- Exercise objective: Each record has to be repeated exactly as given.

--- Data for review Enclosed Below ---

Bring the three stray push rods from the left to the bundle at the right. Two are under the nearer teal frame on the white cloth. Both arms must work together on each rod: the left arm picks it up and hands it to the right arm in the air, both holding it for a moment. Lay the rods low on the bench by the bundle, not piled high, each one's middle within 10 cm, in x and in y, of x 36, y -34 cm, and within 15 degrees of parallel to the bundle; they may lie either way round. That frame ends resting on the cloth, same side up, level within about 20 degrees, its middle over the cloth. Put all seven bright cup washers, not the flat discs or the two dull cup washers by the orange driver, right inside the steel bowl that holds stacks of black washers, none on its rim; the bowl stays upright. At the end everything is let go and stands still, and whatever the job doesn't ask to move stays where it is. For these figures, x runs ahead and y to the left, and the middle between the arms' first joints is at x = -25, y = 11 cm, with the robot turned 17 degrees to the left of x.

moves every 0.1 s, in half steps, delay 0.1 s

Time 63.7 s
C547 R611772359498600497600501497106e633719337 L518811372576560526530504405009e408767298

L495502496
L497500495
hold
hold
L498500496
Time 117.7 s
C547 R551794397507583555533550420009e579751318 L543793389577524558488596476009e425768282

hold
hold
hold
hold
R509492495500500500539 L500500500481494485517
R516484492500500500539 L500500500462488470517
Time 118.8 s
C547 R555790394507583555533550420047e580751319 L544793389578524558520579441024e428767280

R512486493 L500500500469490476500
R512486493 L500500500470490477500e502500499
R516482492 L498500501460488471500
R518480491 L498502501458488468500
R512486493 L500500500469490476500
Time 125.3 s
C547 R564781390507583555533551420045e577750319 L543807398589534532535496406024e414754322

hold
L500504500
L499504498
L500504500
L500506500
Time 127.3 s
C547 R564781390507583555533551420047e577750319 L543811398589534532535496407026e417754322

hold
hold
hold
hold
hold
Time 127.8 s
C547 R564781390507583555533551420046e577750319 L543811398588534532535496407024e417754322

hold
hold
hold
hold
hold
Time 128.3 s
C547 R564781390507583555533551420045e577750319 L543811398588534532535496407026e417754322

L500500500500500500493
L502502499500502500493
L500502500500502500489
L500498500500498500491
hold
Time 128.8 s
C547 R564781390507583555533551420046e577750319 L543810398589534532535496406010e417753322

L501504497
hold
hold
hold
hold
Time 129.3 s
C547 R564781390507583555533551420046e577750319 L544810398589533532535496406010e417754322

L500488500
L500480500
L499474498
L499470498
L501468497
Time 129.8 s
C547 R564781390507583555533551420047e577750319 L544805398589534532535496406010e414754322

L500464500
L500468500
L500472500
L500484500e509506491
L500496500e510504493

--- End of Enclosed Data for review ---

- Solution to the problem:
Bring the three stray push rods from the left to the bundle at the right. Two are under the nearer teal frame on the white cloth. Both arms must work together on each rod: the left arm picks it up and hands it to the right arm in the air, both holding it for a moment. Lay the rods low on the bench by the bundle, not piled high, each one's middle within 10 cm, in x and in y, of x 36, y -34 cm, and within 15 degrees of parallel to the bundle; they may lie either way round. That frame ends resting on the cloth, same side up, level within about 20 degrees, its middle over the cloth. Put all seven bright cup washers, not the flat discs or the two dull cup washers by the orange driver, right inside the steel bowl that holds stacks of black washers, none on its rim; the bowl stays upright. At the end everything is let go and stands still, and whatever the job doesn't ask to move stays where it is. For these figures, x runs ahead and y to the left, and the middle between the arms' first joints is at x = -25, y = 11 cm, with the robot turned 17 degrees to the left of x.

moves every 0.1 s, in half steps, delay 0.1 s

Time 63.7 s
C547 R611772359498600497600501497106e633719337 L518811372576560526530504405009e408767298

L495502496
L497500495
hold
hold
L498500496
Time 117.7 s
C547 R551794397507583555533550420009e579751318 L543793389577524558488596476009e425768282

hold
hold
hold
hold
R509492495500500500539 L500500500481494485517
R516484492500500500539 L500500500462488470517
Time 118.8 s
C547 R555790394507583555533550420047e580751319 L544793389578524558520579441024e428767280

R512486493 L500500500469490476500
R512486493 L500500500470490477500e502500499
R516482492 L498500501460488471500
R518480491 L498502501458488468500
R512486493 L500500500469490476500
Time 125.3 s
C547 R564781390507583555533551420045e577750319 L543807398589534532535496406024e414754322

hold
L500504500
L499504498
L500504500
L500506500
Time 127.3 s
C547 R564781390507583555533551420047e577750319 L543811398589534532535496407026e417754322

hold
hold
hold
hold
hold
Time 127.8 s
C547 R564781390507583555533551420046e577750319 L543811398588534532535496407024e417754322

hold
hold
hold
hold
hold
Time 128.3 s
C547 R564781390507583555533551420045e577750319 L543811398588534532535496407026e417754322

L500500500500500500493
L502502499500502500493
L500502500500502500489
L500498500500498500491
hold
Time 128.8 s
C547 R564781390507583555533551420046e577750319 L543810398589534532535496406010e417753322

L501504497
hold
hold
hold
hold
Time 129.3 s
C547 R564781390507583555533551420046e577750319 L544810398589533532535496406010e417754322

L500488500
L500480500
L499474498
L499470498
L501468497
Time 129.8 s
C547 R564781390507583555533551420047e577750319 L544805398589534532535496406010e414754322

L500464500
L500468500
L500472500
L500484500e509506491
L500496500e510504493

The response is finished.